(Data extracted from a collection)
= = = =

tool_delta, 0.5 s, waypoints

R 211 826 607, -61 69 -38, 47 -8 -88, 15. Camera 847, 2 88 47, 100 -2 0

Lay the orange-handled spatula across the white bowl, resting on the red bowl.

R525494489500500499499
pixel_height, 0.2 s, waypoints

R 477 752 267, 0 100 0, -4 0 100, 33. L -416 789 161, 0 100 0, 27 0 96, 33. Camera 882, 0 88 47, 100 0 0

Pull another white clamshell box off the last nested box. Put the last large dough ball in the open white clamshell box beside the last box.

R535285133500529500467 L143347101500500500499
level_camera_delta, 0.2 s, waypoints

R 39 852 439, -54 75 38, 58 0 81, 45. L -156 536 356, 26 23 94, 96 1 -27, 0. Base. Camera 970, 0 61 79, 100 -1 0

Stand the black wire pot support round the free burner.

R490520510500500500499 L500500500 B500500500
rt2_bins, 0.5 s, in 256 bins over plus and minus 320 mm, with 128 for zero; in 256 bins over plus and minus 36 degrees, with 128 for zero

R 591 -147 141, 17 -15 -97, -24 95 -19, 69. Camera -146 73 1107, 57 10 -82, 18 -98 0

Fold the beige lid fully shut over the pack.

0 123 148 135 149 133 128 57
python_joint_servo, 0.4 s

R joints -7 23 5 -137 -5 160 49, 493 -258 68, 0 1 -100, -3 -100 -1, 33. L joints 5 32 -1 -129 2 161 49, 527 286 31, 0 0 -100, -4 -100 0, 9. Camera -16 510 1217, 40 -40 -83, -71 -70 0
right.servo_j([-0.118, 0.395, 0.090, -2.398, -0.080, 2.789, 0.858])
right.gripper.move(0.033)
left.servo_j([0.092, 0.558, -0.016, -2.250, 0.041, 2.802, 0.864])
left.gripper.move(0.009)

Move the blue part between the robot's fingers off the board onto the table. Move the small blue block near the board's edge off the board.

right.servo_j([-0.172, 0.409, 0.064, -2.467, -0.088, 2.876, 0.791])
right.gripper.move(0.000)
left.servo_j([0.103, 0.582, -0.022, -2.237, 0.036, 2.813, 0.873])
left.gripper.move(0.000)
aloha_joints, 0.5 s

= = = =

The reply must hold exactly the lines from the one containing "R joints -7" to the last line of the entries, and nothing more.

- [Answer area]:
R joints -7 23 5 -137 -5 160 49, 493 -258 68, 0 1 -100, -3 -100 -1, 33. L joints 5 32 -1 -129 2 161 49, 527 286 31, 0 0 -100, -4 -100 0, 9. Camera -16 510 1217, 40 -40 -83, -71 -70 0
right.servo_j([-0.118, 0.395, 0.090, -2.398, -0.080, 2.789, 0.858])
right.gripper.move(0.033)
left.servo_j([0.092, 0.558, -0.016, -2.250, 0.041, 2.802, 0.864])
left.gripper.move(0.009)

Move the blue part between the robot's fingers off the board onto the table. Move the small blue block near the board's edge off the board.

right.servo_j([-0.172, 0.409, 0.064, -2.467, -0.088, 2.876, 0.791])
right.gripper.move(0.000)
left.servo_j([0.103, 0.582, -0.022, -2.237, 0.036, 2.813, 0.873])
left.gripper.move(0.000)
aloha_joints, 0.5 s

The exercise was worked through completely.